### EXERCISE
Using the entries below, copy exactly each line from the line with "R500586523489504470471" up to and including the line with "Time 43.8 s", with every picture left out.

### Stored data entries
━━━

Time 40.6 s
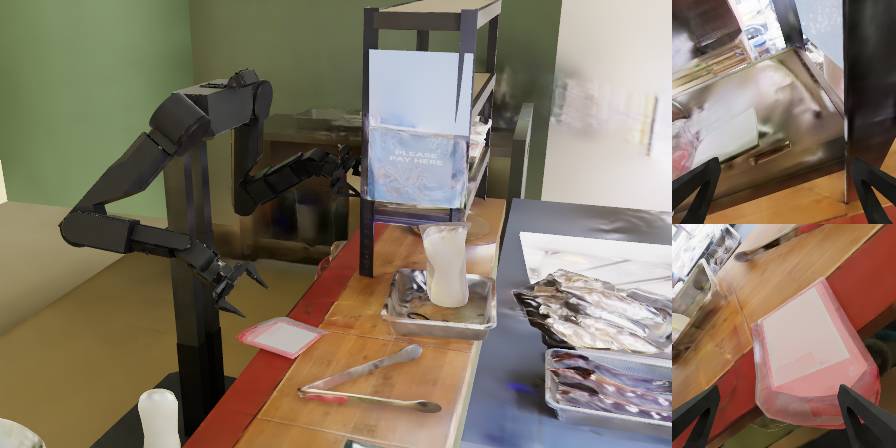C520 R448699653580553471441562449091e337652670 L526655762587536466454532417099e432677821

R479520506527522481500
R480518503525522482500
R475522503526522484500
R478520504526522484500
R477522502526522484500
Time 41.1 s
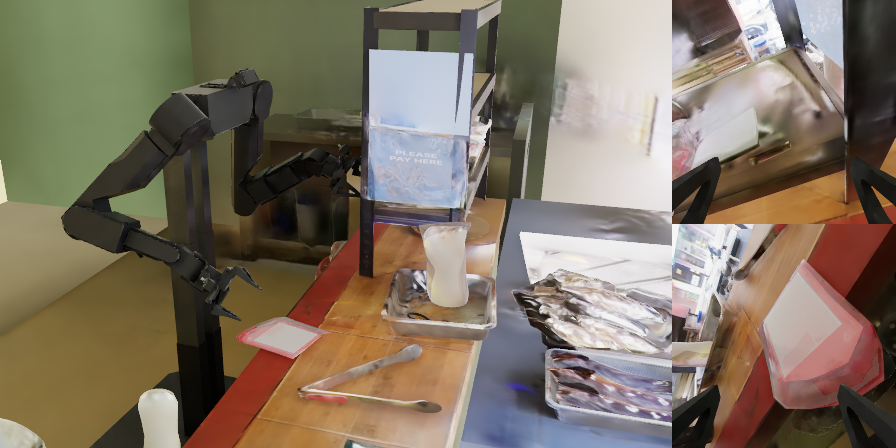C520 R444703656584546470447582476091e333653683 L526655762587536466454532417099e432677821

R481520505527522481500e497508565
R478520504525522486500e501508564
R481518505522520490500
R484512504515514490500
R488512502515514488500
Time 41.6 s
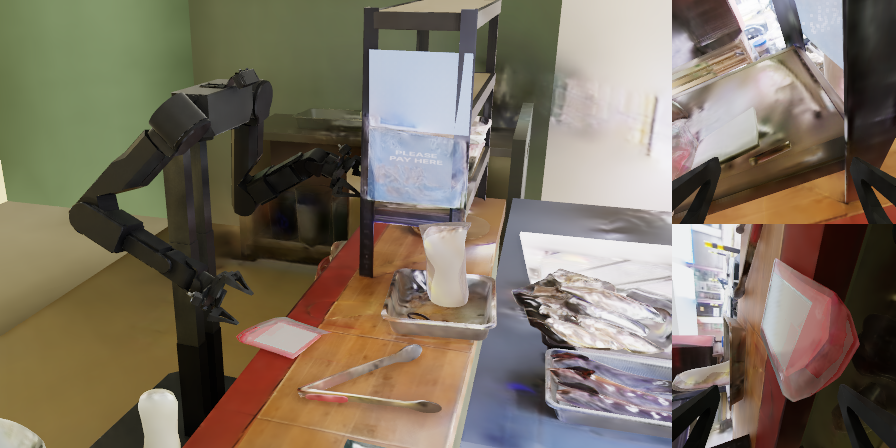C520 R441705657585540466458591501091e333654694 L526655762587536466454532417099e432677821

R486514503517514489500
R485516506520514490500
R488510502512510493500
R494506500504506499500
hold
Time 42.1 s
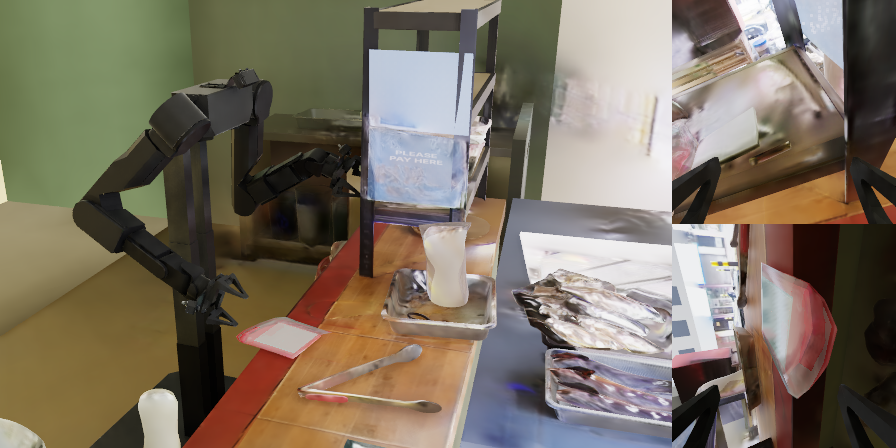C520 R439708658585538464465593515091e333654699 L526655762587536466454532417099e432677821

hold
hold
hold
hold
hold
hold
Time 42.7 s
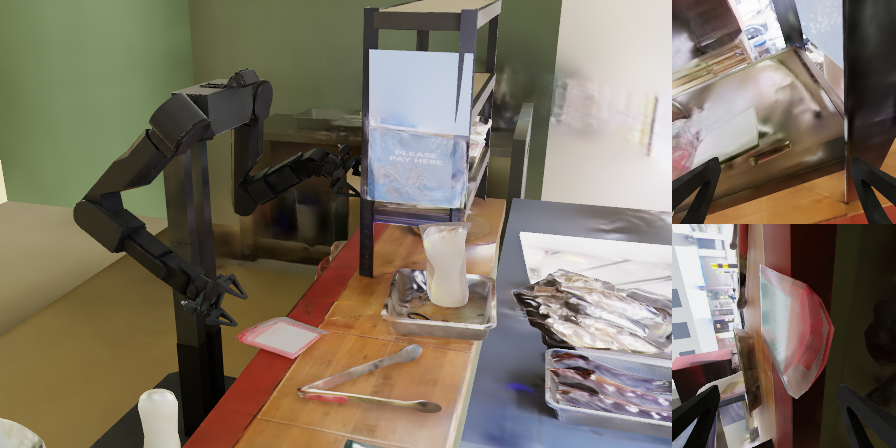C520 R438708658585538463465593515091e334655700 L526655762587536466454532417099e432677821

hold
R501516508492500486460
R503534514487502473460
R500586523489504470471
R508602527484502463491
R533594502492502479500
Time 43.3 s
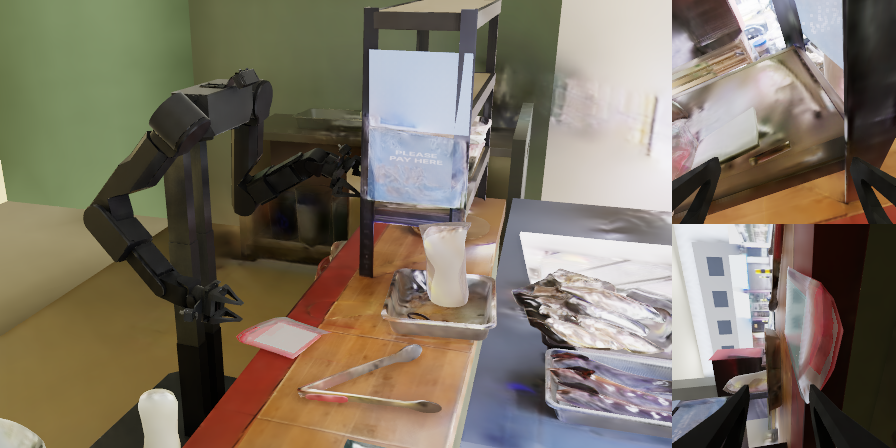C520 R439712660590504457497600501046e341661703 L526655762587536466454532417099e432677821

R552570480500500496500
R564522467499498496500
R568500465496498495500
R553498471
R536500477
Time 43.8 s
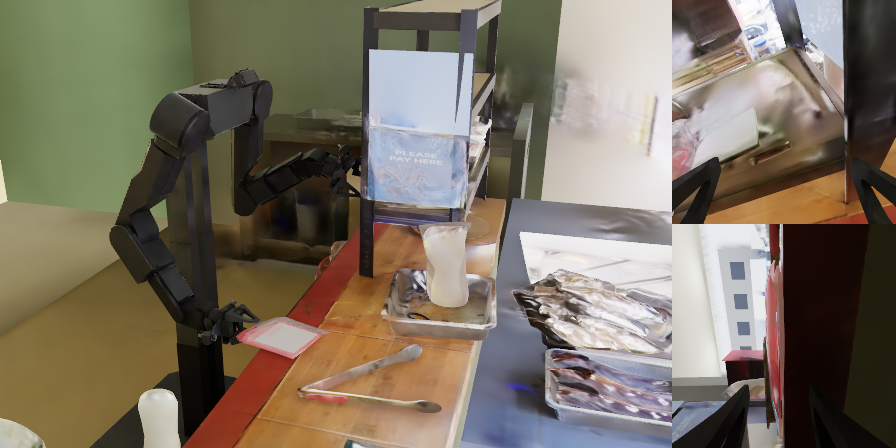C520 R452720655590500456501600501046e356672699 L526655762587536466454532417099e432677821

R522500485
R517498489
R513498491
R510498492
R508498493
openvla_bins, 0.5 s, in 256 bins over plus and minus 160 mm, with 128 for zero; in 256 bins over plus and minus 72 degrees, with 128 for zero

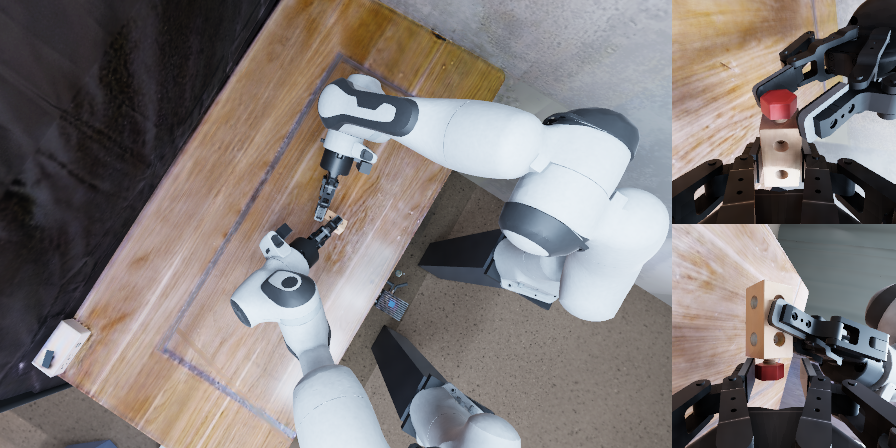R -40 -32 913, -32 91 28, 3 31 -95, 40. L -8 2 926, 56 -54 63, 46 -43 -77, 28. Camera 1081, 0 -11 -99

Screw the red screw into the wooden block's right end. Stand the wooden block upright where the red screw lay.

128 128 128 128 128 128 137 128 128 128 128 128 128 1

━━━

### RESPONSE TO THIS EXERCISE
R500586523489504470471
R508602527484502463491
R533594502492502479500
Time 43.3 s
C520 R439712660590504457497600501046e341661703 L526655762587536466454532417099e432677821

R552570480500500496500
R564522467499498496500
R568500465496498495500
R553498471
R536500477
Time 43.8 s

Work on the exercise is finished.